Let’s go to the example we provided in the hint. When in an elevator which is going upwards or if we say accelerating upwards, we feel heavy. As Newton has proposed, our weight is the product of our mass and the amount of our acceleration.
Well when we stand still, we experience acceleration due to gravity $(g)$. If we move vertically upwards or downwards this acceleration due to gravity changes. Our masses are constant so this change in our acceleration inside an elevator along with acceleration due to gravity makes us feel heavy. Similarly when we move vertically downwards in an elevator, we feel light.
Now this concept can be applied to our problem in hand.
When the elevator is moving vertically up, our net acceleration increases.

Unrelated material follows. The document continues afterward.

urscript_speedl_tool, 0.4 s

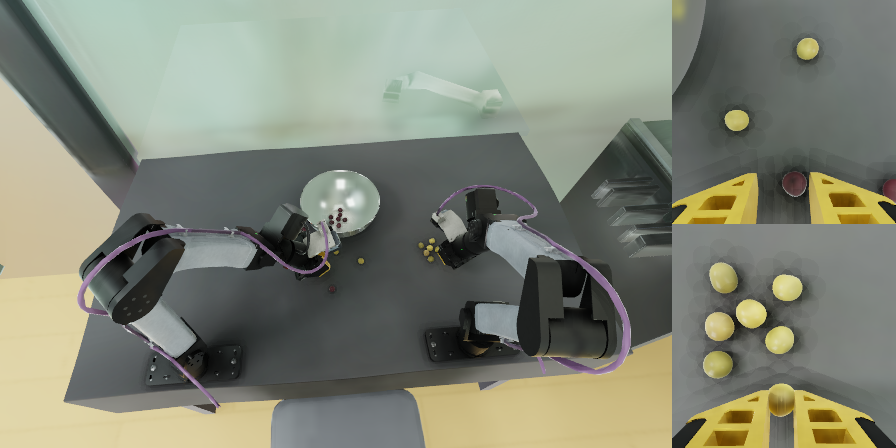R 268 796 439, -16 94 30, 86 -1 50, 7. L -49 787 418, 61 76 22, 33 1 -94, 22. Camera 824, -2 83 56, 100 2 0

If the acceleration due to gravity is $g$ and the acceleration of the lift is $a$ upwards, the person inside the elevator will experience this $a$ acceleration downwards along the direction of $g$.
So the net acceleration will be,
${a_{net}} = g + a$
Substituting these values we get,
${a_{net}} = 10 + 2 = 12m{s^{ - 2}}$ ………. (1)
Now let’s consider the flipped coin. When it returns to the person’s hand its net displacement is zero inside the elevator.
For this scenario, applying the equation of motion, we get
$s = ut + \dfrac{1}{2}a{t^2}$
Where $s$ is the displacement of an object
$u$ is its initial velocity
$t$ is the time of motion
$a$ is the acceleration for the mentioned time frame
As the net displacement is zero,
$\Rightarrow 0 = ut - \dfrac{1}{2}a{t^2}$
The minus sign here implements that the net acceleration of the body is against the direction of the coin that is, the acceleration is opposite to the direction of motion of the coin.
The question mentions that the coin was tossed with the velocity of $20m{s^{ - 1}}$ and we have estimated the value of the net acceleration that is, $12m{s^{ - 2}}$.
Substituting these values we get,
$\Rightarrow 0 = 20t - \dfrac{1}{2} \times 12 \times {t^2}$
$\Rightarrow 3{t^2} - 10t = 0$
Solving this quadratic equation, we get the value of $t$
$\Rightarrow t = \dfrac{{10}}{3}s$
The time required by the coin to return to the hands of the person is $\dfrac{{10}}{3}s$

So the correct answer is option (C).

Note: The direction of motion is an important aspect of solving these problems. Note that however the elevator is accelerating upwards, we have to consider the acceleration of the person in the lift or the coin tossed inside it. Be careful around direction notations and system of units.